Show that $\bigcup_{n=1}^\infty A_n= B_1 \backslash \bigcap_{n=1}^\infty B_n$

Question

Let $\{B_n\}$ be a decreasing set

$B_1 \supseteq B_2 \supseteq B_3 \supseteq ....$

Define $A_n = B_1 \backslash B_n$ i.e. $A_1 = \varnothing, A_2 = B_1 \backslash B_2$

If we imagine $\{B_n\}$ as a donut then it is clear that $\{A_n\}$ is increasing

Show:

$\bigcup_{n=1}^\infty A_n = B_1 \backslash \bigcap_{n=1}^\infty B_n$

Seems like a proof by exhaustion?

$A_1 \cup A_2 = (B_1 \backslash B_1) \cup (B_1\backslash B_2) = B_1\backslash B_2$

$A_1 \cup A_2 \cup A_3 = (B_1\backslash B_2) \cup (B_1 \backslash B_3) = \text{ ...hoping... } = B_1 \backslash (B_2 \cap B_3)$

It seems the derivation is a little bit heavy:

$(B_1\backslash B_2) \cup (B_1 \backslash B_3) = (B_1 \cap B_2^c) \cup (B_1 \cap B_3^c) = (B_1 \cup (B_1 \cap B_3^c)) \cap (B_2^c \cup (B_1 \cap B_3^c)) = (B_1 \cup B_1) \cap (B_1 \cup B_3^c) \cap (B_2^c \cup B_1) \cap (B_2^c \cup B_3^c) = B_1 \cap (B_2 \cap B_3)^c = B_1 \backslash (B_2 \cap B_3) $

Continue this way, we can see that the claim is true.
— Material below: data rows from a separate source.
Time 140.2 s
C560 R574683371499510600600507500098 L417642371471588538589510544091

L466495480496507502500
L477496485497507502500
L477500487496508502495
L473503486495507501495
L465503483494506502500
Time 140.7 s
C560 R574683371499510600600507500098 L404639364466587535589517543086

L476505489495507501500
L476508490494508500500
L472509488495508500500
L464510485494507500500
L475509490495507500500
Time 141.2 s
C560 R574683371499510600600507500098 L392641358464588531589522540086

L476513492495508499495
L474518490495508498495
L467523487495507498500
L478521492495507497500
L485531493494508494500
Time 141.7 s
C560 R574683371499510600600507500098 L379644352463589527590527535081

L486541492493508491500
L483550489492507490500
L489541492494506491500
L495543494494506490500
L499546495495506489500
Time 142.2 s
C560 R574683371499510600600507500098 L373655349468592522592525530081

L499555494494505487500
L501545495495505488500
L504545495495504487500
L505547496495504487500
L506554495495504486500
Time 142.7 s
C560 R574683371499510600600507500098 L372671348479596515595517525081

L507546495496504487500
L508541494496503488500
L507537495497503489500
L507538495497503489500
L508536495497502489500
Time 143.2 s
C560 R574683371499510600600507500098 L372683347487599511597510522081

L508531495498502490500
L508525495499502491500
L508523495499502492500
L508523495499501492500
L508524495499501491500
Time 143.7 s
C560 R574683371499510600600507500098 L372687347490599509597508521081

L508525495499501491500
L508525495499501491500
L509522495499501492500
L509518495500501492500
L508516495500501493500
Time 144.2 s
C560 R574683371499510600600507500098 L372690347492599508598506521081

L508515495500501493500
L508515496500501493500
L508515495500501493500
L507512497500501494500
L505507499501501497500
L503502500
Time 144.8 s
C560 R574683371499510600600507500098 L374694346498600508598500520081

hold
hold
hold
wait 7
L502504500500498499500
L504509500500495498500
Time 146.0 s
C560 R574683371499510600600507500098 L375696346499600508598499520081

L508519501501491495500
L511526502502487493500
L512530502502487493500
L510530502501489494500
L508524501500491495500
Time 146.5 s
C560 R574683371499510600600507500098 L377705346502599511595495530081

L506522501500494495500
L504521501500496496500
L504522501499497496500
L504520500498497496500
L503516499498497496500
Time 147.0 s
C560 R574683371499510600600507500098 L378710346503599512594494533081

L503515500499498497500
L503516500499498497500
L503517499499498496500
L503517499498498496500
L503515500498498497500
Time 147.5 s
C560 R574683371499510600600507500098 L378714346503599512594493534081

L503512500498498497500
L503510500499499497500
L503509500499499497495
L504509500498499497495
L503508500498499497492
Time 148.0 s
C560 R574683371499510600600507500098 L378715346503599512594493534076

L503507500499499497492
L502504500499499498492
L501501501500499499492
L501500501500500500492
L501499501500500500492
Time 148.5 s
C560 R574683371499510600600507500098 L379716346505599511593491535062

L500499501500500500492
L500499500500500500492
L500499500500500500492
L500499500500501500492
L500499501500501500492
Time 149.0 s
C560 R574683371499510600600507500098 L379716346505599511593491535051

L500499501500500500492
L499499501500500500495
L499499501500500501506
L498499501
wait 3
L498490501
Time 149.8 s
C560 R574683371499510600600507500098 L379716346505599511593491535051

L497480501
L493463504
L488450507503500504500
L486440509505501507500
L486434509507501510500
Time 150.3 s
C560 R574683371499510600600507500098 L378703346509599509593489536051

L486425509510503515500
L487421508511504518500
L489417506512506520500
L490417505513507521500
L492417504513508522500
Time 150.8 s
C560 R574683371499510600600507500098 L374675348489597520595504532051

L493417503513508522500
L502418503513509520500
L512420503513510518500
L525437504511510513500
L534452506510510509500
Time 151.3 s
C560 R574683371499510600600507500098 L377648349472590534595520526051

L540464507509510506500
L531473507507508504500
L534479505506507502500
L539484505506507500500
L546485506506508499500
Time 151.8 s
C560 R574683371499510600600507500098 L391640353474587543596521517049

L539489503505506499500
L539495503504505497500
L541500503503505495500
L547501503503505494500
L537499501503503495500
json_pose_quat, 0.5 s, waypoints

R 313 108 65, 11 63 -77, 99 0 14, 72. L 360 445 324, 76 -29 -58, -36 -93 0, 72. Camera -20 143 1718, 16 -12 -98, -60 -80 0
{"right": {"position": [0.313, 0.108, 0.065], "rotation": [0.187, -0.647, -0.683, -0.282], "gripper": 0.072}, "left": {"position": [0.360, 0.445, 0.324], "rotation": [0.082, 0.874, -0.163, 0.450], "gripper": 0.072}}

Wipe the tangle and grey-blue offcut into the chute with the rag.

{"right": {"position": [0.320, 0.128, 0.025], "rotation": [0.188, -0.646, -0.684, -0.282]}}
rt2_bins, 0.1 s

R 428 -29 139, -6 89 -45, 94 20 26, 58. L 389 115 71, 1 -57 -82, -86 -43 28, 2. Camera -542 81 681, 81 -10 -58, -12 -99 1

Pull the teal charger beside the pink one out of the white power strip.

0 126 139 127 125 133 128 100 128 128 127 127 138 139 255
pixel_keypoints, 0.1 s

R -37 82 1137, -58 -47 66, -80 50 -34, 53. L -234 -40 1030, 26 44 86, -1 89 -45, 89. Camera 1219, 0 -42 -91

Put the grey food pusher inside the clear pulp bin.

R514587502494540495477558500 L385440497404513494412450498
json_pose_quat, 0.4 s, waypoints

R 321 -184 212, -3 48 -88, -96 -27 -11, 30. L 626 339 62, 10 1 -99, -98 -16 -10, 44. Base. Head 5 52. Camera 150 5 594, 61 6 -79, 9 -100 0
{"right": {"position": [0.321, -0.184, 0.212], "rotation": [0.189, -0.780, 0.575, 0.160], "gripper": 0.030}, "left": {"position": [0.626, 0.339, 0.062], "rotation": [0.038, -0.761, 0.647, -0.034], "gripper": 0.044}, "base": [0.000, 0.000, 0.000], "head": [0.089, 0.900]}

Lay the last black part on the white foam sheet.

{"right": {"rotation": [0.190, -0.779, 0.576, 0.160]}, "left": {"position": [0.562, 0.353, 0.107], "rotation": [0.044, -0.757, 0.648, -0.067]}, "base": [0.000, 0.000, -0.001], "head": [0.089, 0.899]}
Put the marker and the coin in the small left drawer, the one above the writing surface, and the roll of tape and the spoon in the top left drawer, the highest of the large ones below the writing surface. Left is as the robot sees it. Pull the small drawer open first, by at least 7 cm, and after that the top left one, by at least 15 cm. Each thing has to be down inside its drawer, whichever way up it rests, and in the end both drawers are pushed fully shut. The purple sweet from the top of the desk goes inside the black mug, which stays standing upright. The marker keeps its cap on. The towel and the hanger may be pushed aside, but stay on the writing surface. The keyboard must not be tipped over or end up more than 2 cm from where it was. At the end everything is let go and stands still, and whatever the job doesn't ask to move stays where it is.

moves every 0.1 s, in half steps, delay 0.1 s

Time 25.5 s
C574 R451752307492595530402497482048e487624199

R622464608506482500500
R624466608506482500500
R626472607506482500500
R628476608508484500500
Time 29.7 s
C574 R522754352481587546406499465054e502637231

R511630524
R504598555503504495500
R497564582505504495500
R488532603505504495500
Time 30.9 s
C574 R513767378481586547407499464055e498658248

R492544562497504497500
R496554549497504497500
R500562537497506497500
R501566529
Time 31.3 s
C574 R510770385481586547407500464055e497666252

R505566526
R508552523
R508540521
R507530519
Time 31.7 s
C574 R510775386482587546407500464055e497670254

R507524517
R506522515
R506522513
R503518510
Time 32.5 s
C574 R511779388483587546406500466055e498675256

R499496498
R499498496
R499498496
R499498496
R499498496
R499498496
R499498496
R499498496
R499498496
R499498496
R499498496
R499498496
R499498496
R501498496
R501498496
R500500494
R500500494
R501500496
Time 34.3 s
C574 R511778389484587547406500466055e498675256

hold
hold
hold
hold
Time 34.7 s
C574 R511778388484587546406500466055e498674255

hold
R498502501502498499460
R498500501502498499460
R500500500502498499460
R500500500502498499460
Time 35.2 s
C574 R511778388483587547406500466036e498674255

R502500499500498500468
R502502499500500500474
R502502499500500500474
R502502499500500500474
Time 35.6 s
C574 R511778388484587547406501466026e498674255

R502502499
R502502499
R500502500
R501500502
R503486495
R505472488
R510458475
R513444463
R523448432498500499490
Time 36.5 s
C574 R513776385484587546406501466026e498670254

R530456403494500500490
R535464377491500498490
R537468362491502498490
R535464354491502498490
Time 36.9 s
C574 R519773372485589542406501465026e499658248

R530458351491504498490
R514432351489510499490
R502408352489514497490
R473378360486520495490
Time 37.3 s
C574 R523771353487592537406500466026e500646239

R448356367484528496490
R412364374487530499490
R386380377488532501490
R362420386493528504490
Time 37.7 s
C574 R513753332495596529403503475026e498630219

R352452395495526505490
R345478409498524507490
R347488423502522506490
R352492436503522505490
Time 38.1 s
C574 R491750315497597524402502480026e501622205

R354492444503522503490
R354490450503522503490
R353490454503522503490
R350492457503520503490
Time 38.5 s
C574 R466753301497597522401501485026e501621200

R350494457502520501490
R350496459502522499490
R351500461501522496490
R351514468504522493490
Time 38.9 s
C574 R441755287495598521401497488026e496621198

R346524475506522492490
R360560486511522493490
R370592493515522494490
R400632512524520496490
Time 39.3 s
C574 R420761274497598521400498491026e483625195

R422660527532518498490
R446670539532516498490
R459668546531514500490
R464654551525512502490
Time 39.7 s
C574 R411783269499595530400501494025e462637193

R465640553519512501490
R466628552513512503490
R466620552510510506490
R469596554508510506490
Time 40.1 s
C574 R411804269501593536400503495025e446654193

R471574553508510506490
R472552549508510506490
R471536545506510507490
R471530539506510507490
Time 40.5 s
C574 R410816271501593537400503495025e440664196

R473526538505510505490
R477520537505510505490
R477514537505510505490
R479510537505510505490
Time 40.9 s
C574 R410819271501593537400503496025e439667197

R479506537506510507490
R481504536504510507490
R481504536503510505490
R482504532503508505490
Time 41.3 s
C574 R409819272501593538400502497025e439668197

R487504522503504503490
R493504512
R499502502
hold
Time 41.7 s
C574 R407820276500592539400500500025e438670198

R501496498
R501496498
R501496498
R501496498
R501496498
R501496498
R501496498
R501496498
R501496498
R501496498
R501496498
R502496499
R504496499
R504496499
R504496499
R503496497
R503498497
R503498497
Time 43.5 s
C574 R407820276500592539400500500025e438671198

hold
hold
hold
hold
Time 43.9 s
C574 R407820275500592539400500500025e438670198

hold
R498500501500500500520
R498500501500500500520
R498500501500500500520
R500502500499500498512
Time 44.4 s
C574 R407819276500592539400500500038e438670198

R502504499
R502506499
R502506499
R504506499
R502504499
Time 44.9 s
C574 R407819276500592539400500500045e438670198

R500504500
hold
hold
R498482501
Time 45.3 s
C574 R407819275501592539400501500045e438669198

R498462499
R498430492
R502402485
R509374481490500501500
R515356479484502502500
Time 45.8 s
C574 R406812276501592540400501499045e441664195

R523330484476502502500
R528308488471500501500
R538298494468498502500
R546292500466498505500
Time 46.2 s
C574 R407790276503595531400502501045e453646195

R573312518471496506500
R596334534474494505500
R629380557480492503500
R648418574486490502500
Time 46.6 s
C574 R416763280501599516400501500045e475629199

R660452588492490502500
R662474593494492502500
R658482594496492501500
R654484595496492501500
Is there any easier way to see relation? The proof in my book did it in one step...

I am thinking something along the line where we can use the property of $\backslash$ to directly show $(B_1\backslash B_2) \cup (B_1 \backslash B_3) = B_1 \backslash (B_2 \cap B_3)$

Answer 1

This holds even without nested condition on $B_n$. \begin{align} \bigcup_{n=1}^{\infty}A_n&=\bigcup_{n=1}^{\infty}(B_1-B_n) \\ &=\bigcup_{n=1}^{\infty}(B_1\cap B_n^c) \\ &=B_1\cap\bigcup_{n=1}^{\infty}B_n^c \\ &=B_1\cap\left(\bigcap_{n=1}^{\infty}B_n\right)^c \\ &=B_1-\bigcap_{n=1}^{\infty}B_n \end{align}

Answer 2

Suppose $x\in\cup_{n=1}^\infty A_n$. Then $x\in A_m=B_1\backslash B_m$ for some $m>1$. That is $x\in B_1$ and $x\not\in B_m$. This implies $x\in B_1$ and $x\not\in\cap_{n=1}^\infty B_n$. This gives one direction of inclusion.

Conversely, suppose $x\in B_1$ and $x\not\in\cap_{n=1}^\infty B_n$. Then, there is some $m>1$ such that $x\not\in B_m$. And so $x\in A_m$ and we have the reverse inclusion.

So a one-step argument can be written as follows $$ x\in\text{LHS}\iff x\in B_1\;\&\;\exists m>1,\;x\not\in B_m \iff x\in B_1\;\&\;x\not\in\cap_{n=1}^\infty B_n\iff x\in\text{RHS}. $$